Tout d’abord parce qu’il existe de nombreux outils pour retrouver les entreprises (et notamment celles qui ont fait l’objet d’une procédure collective) qui ont été dirigées par une personne… à commencer par les outils de la Banque de France.

Ainsi, le module 56 « Fonctions de direction » recense les fonctions de dirigeant d’une personne.
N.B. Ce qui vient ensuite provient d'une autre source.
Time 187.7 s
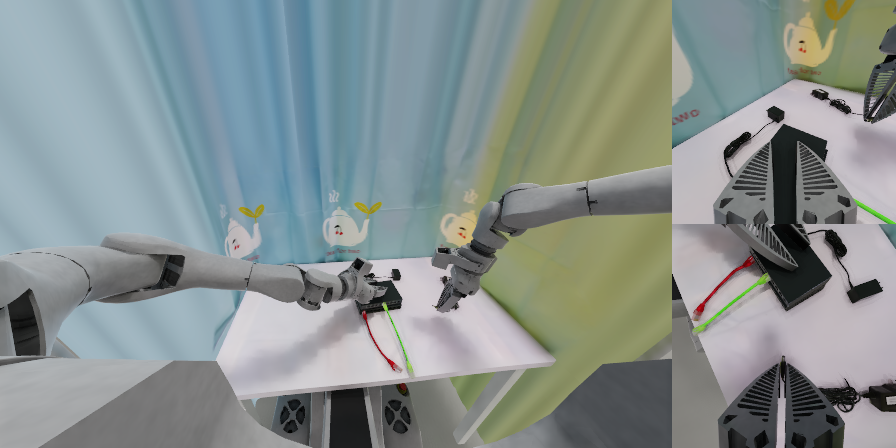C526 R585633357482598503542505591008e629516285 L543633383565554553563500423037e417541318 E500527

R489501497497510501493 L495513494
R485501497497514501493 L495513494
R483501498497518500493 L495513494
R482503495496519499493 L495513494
La Banque de France le décrit comme suit : « Découvrez ici un véritable curriculum vitæ du dirigeant de l’entreprise, avec le détail de chacune des fonctions qu’il exerce, ou qu’il a exercée ainsi que la cotation de la société concernée. »

Il existe aussi le module 54 « Principales participations » que la Banque de France présente de cette manière : « Découvrez tous les domaines dans lesquels investit votre client ou prospect, en faisant le point sur ses participations et leur cotation Banque de France. »
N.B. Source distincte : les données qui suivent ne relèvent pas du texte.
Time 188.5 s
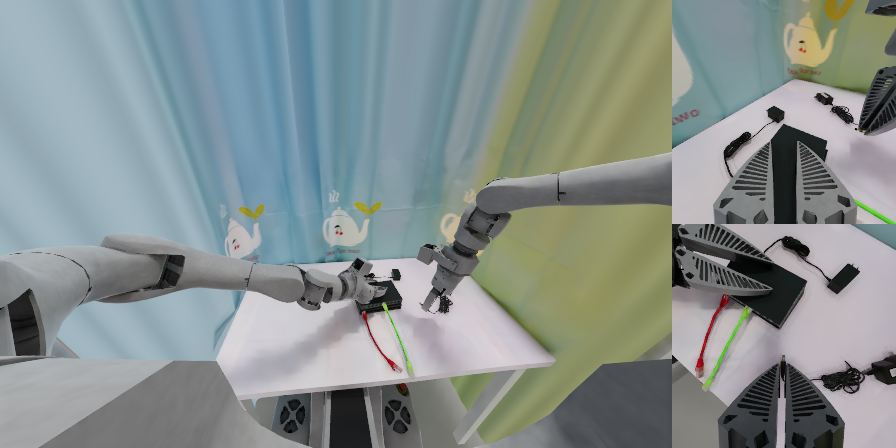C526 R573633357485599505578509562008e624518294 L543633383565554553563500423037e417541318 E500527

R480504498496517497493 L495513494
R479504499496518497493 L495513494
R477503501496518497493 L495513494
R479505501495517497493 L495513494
Ces deux modules (comme tous ceux présentés dans le guide du FIBEN) sont accessibles à tous les banquiers, qui n’auront aucune difficulté à faire le lien entre une personne et une entreprise.

En conséquence, on vous disait il y a quelques jours que votre demande de prêt ne pouvait être acceptée du fait de votre cotation personnelle 040 ; demain, on trouvera un autre motif pour ne pas financer votre projet. Au pire, on ne vous donnera pas de motif du tout.
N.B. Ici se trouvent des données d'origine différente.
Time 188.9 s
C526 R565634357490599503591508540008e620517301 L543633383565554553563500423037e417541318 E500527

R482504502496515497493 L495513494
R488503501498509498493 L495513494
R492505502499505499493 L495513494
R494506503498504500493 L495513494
Ensuite, parce que, dans le cas de l’entrepreneur individuel, toutes ses dettes (tant professionnelles que privées) sont concernées par la procédure de liquidation judiciaire.
Lors de la clôture de cette procédure, la mesure d’interdiction d’émettre des chèques est suspendue (article L643-12 du code de commerce) mais, si certains crédits à la consommation demeurent impayés, l’entrepreneur restera inscrit au FICP.

Rappelons pour terminer qu’il n’existe pas dans notre pays de droit au crédit… ni de droit aux moyens de paiement (chéquier, carte bancaire,…).

En conséquence, même si l’entrepreneur est coté 000 au FIBEN et qu’il n’est inscrit ni au FCC pour des chèques sans provision, ni au FICP pour des impayés sur des crédits à la consommation, il ne pourra jamais obliger une banque

  • À lui ouvrir un compte (sauf dans le cadre de la procédure du droit au compte)
  • À lui consentir un prêt
  • À lui délivrer un chéquier et/ou une carte bancaire

On peut donc s’interroger sur la pertinence de cette mesure qui a donné naissance au décret publié hier… et sur la connaissance du monde bancaire dont disposent ceux qui l’ont demandée.
Ne nous leurrons pas ; la disparition de la cotation 040 n’est pas de nature à faire courir aux banques un risque démesuré.

Seul le temps nous dira si les 150 000 radiés ont, d’un coup de baguette magique, retrouvé une solvabilité suffisante aux yeux des banques.

À défaut, ceux qui ont exigé que cette mesure soit prise et ceux qui ont fait le nécessaire pour qu’elle soit mise en œuvre devront reconnaître… qu’il s’agit d’un coup d’épée dans l’eau.